A decisão do Tribunal de Justiça da Paraíba (TJPB) de barrar a liberação de quase R$ 2 milhões em emendas parlamentares destinadas à Federação Paraibana de Tiro Prático colocou novamente no centro do debate a relação entre política, Justiça e o uso do dinheiro público. O caso envolve o deputado federal Cabo Gilberto Silva, o governador João Azevêdo e críticas mais amplas sobre as prioridades do Congresso Nacional.

Na quarta-feira (25), o desembargador Joás de Brito Pereira, do Tribunal de Justiça da Paraíba, negou o mandado de segurança apresentado pela Federação Paraibana de Tiro Prático contra o governador do Estado. A ação pedia a liberação de duas emendas impositivas destinadas por Cabo Gilberto, que somam R$ 1,9 milhão, sendo R$ 990 mil cada.

Na ação judicial, a Federação alegou que o Governo do Estado estaria travando o repasse por motivação política e ideológica, já que o deputado autor das emendas é adversário político de João Azevêdo. A entidade defendeu que os recursos deveriam ser obrigatoriamente executados, por se tratarem de emendas impositivas, e que o objetivo seria fomentar o esporte, conforme previsto no artigo 217 da Constituição Federal.

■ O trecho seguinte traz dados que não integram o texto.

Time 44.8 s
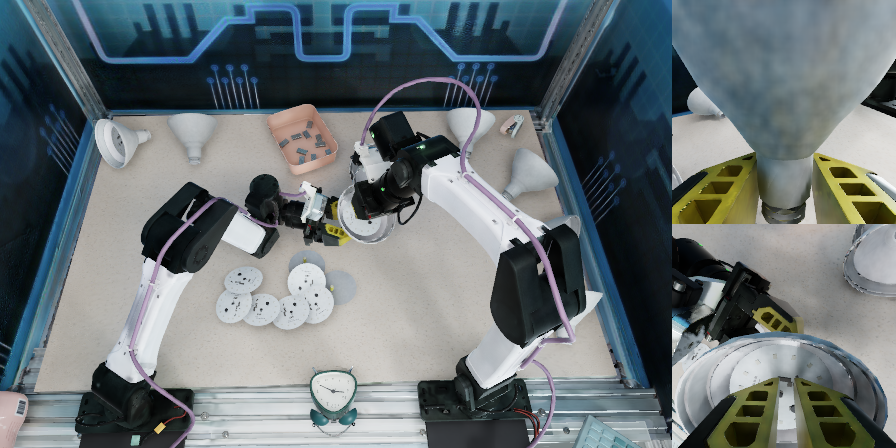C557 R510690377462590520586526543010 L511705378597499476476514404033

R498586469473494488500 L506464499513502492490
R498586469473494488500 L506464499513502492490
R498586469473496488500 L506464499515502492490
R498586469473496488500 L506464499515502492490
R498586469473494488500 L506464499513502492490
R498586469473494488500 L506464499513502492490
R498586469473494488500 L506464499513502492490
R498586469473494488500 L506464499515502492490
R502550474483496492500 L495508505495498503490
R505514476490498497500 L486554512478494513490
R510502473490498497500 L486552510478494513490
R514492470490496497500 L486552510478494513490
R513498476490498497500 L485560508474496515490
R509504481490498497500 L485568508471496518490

A Federação afirmou ainda que enfrenta grave crise financeira, com menos de R$ 1 mil em caixa, e que não tem condições de manter suas atividades sem o repasse das verbas. Segundo ofício enviado ao Governo do Estado em 2024, os recursos seriam usados no custeio de ações voltadas à promoção e ao fortalecimento do tiro prático na Paraíba, em parceria com a entidade esportiva.

Com a decisão do TJPB, a liberação das emendas segue suspensa, mantendo o impasse entre o Executivo estadual, o parlamentar e a Federação.

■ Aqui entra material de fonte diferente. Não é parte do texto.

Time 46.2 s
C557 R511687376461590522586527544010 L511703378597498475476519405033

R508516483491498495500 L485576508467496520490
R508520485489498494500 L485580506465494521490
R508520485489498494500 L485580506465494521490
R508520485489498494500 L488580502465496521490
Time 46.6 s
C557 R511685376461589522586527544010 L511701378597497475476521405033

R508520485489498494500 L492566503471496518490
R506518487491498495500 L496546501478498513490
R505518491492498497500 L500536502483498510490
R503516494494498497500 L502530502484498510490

No mesmo dia, Cabo Gilberto se pronunciou publicamente sobre o assunto em entrevista ao Programa Hora H, da Rede Mais e Rádio POP FM. O deputado afirmou ser “apaixonado por tiro” e disse que a destinação dos recursos faz parte de uma promessa de campanha feita aos praticantes da modalidade.

“Vamos enviar muito mais. Destinamos ano passado, destinamos esse ano e vamos destinar no próximo. Foi um compromisso que eu tive com os amantes do tiro, e nós vamos cumprir”, declarou.

O parlamentar também classificou a decisão como parte de uma suposta perseguição política por parte do governador. Segundo ele, não estaria havendo prejuízo apenas ao seu mandato, mas ao esporte e a setores que afirma defender, como segurança pública e o setor produtivo. Cabo Gilberto disse ainda ter “certeza absoluta” de que a emenda será liberada após novos recursos judiciais.

Enquanto isso, o caso reacendeu um debate mais amplo sobre as prioridades na destinação das emendas parlamentares em um país marcado por profundas desigualdades sociais. A emenda destinada ao tiro esportivo se soma a outros exemplos que levantam questionamentos sobre critérios, transparência e justiça no uso desses recursos.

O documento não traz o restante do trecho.